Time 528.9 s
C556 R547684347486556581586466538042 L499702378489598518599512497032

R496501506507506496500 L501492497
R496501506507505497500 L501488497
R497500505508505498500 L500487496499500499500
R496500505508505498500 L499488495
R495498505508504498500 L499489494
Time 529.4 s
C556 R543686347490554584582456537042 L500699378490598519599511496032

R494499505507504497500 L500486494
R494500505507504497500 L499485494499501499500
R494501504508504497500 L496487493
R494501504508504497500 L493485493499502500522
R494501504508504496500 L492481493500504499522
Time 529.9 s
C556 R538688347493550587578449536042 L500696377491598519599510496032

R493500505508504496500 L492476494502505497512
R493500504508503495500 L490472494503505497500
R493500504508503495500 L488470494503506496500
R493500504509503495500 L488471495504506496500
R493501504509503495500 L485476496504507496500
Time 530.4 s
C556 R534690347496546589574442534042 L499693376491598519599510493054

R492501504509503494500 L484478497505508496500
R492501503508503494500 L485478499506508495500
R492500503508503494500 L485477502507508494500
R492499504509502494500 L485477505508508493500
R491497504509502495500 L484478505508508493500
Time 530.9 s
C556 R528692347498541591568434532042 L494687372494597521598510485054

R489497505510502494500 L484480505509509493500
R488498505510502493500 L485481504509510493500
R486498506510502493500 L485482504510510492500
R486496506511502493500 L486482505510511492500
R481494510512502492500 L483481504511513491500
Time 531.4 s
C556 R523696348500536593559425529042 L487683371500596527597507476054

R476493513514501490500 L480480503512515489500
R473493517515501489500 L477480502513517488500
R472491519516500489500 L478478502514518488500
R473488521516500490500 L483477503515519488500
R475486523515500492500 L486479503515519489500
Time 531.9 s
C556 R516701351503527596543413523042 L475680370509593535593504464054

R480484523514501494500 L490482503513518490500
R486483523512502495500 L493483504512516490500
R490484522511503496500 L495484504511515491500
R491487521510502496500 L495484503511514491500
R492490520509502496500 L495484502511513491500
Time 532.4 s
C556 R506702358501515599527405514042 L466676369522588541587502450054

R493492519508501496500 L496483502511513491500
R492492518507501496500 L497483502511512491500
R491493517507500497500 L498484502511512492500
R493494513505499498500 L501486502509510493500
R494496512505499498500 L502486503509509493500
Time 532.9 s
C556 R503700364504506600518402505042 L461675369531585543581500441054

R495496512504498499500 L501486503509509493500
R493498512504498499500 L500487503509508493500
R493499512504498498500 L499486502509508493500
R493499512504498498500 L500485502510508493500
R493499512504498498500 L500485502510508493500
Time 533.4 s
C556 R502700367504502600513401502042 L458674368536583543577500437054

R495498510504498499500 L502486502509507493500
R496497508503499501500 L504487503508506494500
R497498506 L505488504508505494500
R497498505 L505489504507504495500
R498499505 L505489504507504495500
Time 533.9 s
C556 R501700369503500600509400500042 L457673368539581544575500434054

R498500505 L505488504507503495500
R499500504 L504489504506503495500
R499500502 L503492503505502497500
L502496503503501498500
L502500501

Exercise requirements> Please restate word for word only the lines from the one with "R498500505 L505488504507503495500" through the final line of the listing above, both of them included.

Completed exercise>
R498500505 L505488504507503495500
R499500504 L504489504506503495500
R499500502 L503492503505502497500
L502496503503501498500
L502500501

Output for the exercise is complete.